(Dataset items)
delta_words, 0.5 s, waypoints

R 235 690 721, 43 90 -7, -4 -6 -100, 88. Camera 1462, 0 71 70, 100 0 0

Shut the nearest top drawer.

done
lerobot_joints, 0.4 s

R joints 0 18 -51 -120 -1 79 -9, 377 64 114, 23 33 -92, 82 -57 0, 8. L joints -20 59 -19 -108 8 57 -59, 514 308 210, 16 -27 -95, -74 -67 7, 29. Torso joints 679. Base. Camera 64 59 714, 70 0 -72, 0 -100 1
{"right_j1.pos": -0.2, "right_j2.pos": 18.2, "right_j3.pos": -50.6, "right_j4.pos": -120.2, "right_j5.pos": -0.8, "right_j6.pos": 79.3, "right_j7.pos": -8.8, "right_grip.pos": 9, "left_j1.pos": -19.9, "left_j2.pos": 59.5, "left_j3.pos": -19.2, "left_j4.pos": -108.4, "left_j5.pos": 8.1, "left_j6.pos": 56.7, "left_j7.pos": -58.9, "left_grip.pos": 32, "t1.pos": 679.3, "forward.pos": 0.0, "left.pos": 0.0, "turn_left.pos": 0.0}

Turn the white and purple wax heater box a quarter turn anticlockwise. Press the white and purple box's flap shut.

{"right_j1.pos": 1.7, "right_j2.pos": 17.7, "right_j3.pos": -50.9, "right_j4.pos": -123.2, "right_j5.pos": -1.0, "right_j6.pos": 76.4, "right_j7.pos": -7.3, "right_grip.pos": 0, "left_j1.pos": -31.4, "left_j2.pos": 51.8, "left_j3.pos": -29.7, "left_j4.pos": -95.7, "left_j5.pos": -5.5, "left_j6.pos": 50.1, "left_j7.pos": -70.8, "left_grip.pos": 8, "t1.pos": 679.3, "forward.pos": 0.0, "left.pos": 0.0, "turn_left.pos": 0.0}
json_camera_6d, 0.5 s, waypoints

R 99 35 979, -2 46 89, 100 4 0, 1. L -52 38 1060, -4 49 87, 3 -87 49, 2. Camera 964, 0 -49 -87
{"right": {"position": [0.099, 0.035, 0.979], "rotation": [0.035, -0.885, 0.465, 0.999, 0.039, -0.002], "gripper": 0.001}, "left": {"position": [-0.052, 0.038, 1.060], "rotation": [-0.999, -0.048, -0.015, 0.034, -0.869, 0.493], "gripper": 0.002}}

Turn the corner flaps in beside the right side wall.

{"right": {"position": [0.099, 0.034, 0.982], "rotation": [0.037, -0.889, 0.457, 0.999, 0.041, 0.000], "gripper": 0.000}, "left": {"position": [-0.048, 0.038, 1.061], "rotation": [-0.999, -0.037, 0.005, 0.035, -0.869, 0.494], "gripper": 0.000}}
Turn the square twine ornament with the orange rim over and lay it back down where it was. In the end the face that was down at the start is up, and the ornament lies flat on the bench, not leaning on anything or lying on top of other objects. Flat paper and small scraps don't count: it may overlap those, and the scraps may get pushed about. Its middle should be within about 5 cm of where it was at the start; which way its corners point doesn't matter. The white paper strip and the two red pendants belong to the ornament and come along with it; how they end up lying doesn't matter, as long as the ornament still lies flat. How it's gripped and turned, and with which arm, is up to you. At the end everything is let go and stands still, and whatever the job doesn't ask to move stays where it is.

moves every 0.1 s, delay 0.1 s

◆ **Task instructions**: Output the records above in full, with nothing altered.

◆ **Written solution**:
delta_words, 0.5 s, waypoints

R 235 690 721, 43 90 -7, -4 -6 -100, 88. Camera 1462, 0 71 70, 100 0 0

Shut the nearest top drawer.

done
lerobot_joints, 0.4 s

R joints 0 18 -51 -120 -1 79 -9, 377 64 114, 23 33 -92, 82 -57 0, 8. L joints -20 59 -19 -108 8 57 -59, 514 308 210, 16 -27 -95, -74 -67 7, 29. Torso joints 679. Base. Camera 64 59 714, 70 0 -72, 0 -100 1
{"right_j1.pos": -0.2, "right_j2.pos": 18.2, "right_j3.pos": -50.6, "right_j4.pos": -120.2, "right_j5.pos": -0.8, "right_j6.pos": 79.3, "right_j7.pos": -8.8, "right_grip.pos": 9, "left_j1.pos": -19.9, "left_j2.pos": 59.5, "left_j3.pos": -19.2, "left_j4.pos": -108.4, "left_j5.pos": 8.1, "left_j6.pos": 56.7, "left_j7.pos": -58.9, "left_grip.pos": 32, "t1.pos": 679.3, "forward.pos": 0.0, "left.pos": 0.0, "turn_left.pos": 0.0}

Turn the white and purple wax heater box a quarter turn anticlockwise. Press the white and purple box's flap shut.

{"right_j1.pos": 1.7, "right_j2.pos": 17.7, "right_j3.pos": -50.9, "right_j4.pos": -123.2, "right_j5.pos": -1.0, "right_j6.pos": 76.4, "right_j7.pos": -7.3, "right_grip.pos": 0, "left_j1.pos": -31.4, "left_j2.pos": 51.8, "left_j3.pos": -29.7, "left_j4.pos": -95.7, "left_j5.pos": -5.5, "left_j6.pos": 50.1, "left_j7.pos": -70.8, "left_grip.pos": 8, "t1.pos": 679.3, "forward.pos": 0.0, "left.pos": 0.0, "turn_left.pos": 0.0}
json_camera_6d, 0.5 s, waypoints

R 99 35 979, -2 46 89, 100 4 0, 1. L -52 38 1060, -4 49 87, 3 -87 49, 2. Camera 964, 0 -49 -87
{"right": {"position": [0.099, 0.035, 0.979], "rotation": [0.035, -0.885, 0.465, 0.999, 0.039, -0.002], "gripper": 0.001}, "left": {"position": [-0.052, 0.038, 1.060], "rotation": [-0.999, -0.048, -0.015, 0.034, -0.869, 0.493], "gripper": 0.002}}

Turn the corner flaps in beside the right side wall.

{"right": {"position": [0.099, 0.034, 0.982], "rotation": [0.037, -0.889, 0.457, 0.999, 0.041, 0.000], "gripper": 0.000}, "left": {"position": [-0.048, 0.038, 1.061], "rotation": [-0.999, -0.037, 0.005, 0.035, -0.869, 0.494], "gripper": 0.000}}
Turn the square twine ornament with the orange rim over and lay it back down where it was. In the end the face that was down at the start is up, and the ornament lies flat on the bench, not leaning on anything or lying on top of other objects. Flat paper and small scraps don't count: it may overlap those, and the scraps may get pushed about. Its middle should be within about 5 cm of where it was at the start; which way its corners point doesn't matter. The white paper strip and the two red pendants belong to the ornament and come along with it; how they end up lying doesn't matter, as long as the ornament still lies flat. How it's gripped and turned, and with which arm, is up to you. At the end everything is let go and stands still, and whatever the job doesn't ask to move stays where it is.

moves every 0.1 s, delay 0.1 s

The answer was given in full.